Não é novidade, sobretudo para os political junkies, que a política americana está sempre em permanente mutação, e as escolhas estratégicas dos candidatos podem influenciar substancialmente o resultado das eleições. Mais recentemente, a especulação de que Kamala Harris poderia escolher Tim Walz como seu vice-presidente para as eleições de 2024 acabou por gerar alguma surpresa, visto que outra forte possibilidade seria o popular Josh Shapiro, governador do Estado da Pensilvânia. Esta decisão, confirmada na terça-feira, 6 de agosto, poderá ser vista sob diversas lentes, tanto positivas quanto negativas.
Neste sentido, Tim Walz, atual governador do Minnesota – desde 2019 -, traz consigo uma bagagem política e uma experiência legislativa considerável. Foi membro da Câmara dos Representantes dos EUA desde 2007 até ser eleito governador. Granjeou notoriedade pela defesa das suas políticas progressistas e pelo trabalho em diversos dossiês, como educação, saúde e direitos laborais, tendo proximidade com o universo sindicalista. Para além disso, Walz possui um histórico de atrair eleitores tanto de áreas urbanas quanto rurais. A sua popularidade num designado swing state do Midwest pode consubstanciar um asset nevrálgico para o campo democrata na corrida presidencial.
Deste modo, a escolha de Walz como vice-presidente poderá verificar-se como sendo uma cartada estratégica para conquistar eleitores do Midwest e Rust Belt – cinta industrial -, que é uma região crucial para vencer a eleição. Estados como Michigan, Wisconsin e, naturalmente, Minnesota têm um histórico de serem verdadeiros campos de batalha eleitorais. Adicionalmente, com a paulatina polarização política dos últimos anos, ter um candidato que possa estabelecer uma relação de maior proximidade e maior identificação com os eleitores desses estados é vital. Walz, com as suas raízes e políticas focadas nas necessidades e anseios locais, pode conceder a Kamala Harris o apoio suficiente para ganhar terreno nesses Estado, que, em 2020, os democratas venceram por escassos milhares de votos.

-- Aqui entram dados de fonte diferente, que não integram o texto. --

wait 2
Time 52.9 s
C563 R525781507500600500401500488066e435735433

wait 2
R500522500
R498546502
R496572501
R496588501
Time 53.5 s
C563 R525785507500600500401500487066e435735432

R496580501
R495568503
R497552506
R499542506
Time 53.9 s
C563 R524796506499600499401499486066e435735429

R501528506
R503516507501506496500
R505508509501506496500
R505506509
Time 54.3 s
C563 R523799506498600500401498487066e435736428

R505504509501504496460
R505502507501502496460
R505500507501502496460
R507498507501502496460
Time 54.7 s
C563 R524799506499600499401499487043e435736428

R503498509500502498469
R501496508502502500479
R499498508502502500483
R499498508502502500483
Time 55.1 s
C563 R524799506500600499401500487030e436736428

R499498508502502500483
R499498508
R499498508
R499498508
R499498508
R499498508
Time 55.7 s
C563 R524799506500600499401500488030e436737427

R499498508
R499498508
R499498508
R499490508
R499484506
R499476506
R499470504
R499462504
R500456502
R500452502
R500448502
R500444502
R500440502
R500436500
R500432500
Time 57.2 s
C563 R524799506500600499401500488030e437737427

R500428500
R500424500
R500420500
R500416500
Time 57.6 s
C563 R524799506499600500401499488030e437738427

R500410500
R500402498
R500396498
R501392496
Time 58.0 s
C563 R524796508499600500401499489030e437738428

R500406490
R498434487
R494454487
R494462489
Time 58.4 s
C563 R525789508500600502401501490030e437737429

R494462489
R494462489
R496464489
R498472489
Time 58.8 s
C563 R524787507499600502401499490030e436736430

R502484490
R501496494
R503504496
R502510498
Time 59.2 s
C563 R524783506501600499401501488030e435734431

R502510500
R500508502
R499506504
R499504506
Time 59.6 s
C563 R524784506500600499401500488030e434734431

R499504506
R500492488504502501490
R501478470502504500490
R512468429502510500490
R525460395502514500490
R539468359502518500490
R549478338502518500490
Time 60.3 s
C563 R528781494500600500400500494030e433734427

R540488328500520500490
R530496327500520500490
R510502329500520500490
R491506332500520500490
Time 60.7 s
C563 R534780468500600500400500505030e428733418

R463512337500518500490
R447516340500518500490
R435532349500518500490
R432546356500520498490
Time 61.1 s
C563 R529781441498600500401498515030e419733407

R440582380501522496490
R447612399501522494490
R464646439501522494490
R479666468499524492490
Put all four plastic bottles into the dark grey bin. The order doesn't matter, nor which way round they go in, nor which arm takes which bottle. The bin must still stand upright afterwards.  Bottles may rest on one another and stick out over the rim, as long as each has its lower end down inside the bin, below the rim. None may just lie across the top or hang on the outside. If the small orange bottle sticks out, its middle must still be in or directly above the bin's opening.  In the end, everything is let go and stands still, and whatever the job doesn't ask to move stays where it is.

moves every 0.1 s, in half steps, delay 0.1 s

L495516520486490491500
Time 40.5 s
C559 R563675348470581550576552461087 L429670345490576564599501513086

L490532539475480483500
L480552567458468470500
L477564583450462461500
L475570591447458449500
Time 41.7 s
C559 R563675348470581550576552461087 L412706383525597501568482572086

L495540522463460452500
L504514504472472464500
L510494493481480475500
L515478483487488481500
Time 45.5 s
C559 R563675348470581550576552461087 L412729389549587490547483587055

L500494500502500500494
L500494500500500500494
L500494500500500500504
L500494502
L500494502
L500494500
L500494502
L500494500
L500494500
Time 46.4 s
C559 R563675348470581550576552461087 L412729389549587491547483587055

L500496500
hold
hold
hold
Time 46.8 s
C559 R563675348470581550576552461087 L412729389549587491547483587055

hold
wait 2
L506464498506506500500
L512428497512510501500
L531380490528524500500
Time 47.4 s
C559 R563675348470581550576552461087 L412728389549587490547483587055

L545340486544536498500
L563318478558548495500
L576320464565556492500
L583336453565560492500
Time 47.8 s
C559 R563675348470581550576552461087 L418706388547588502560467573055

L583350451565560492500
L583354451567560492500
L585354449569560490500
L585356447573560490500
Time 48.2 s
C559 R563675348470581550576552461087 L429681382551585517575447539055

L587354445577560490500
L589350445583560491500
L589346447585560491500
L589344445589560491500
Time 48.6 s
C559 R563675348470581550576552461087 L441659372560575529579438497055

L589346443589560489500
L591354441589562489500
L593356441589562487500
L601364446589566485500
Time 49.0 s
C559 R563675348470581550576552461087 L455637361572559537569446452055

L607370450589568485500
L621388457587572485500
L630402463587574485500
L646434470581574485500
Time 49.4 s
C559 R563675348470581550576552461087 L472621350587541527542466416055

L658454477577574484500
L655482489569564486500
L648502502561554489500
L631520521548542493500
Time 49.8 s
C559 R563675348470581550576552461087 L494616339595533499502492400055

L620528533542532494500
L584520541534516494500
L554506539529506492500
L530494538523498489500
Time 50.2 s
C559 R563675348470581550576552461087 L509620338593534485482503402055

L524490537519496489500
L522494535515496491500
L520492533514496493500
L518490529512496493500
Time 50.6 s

Por um lado, Kamala Harris traz uma vasta experiência jurídica e legislativa, bem como uma forte presença nacional como sendo a primeira mulher e negra a ocupar o cargo de vice-presidente. No entanto, a sua imagem pública, por vezes e sendo da costa Oeste, pode ser percecionada como distante dos eleitores do Midwest e do interior norte americano. A parceria com Walz poderá efetivamente equilibrar essa percepção, apresentando uma dupla eleitoral que combina a experiência de Harris em questões de justiça e direitos civis com o enfoque de Walz em políticas económicas e sociais mais amplas, algo que pode agradar, quer a democratas, quer a independentes e republicanos moderados descontentes com Donald Trump.
Não obstante e de todo despiciendo, esta escolha não está isenta de desafios. Walz enfrentou críticas durante a pandemia de COVID-19 pelas suas políticas de confinamento que alguns consideraram excessivas. Além disso, a sua posição sobre o controlo de armas e questões policiais pode não apelar nem agradar a eleitores mais conservadores nestas matérias, o que poderia alienar parte da base democrata mais moderada. Mais, há que colocar a questão de como Harris e Walz irão trabalhar juntos numa campanha nacional, dado que são provenientes dum background cabalmente distinto.
Independentemente disso e retomando o ponto inicial, a escolha de Tim Walz para vice-presidente de Kamala Harris nas eleições de 2024 pode ser considerada uma jogada estratégica inteligente, com o propósito de reforçar o apelo do ticket presidencial no Midwest, bem como equilibrar a experiência e o posicionamento ideológico de ambos – Harris mais centrista, Walz mais progressista. No entanto, essa decisão deve ser escalpelizada e analisada à luz dos putativos desafios e dinâmicas políticas complexas do cenário eleitoral norte-americano. Como em qualquer eleição, o busílis da questão será comunicar efetivamente a visão conjunta e conectar-se de forma autêntica com as distintas estirpes de eleitores de todo o país, da Califórnia ao Maine, do Midwest ao Sunbelt (Estados do Sudeste).
De forma sucinta, se há um mês a vitória de Trump estava pré-anunciada, Harris foi chamada a jogo e atreveu-se a rolar os dados. Virou o tabuleiro de pernas para o ar. Calhou na casa da sorte da política, isto é, deter um semblante empático e dificilmente desagradável, assim como ser bem mais jovem que Trump e saiu-se bem, pelo menos nas sondagens. Veremos se está lançada para vencer o jogo em jeito de remontada.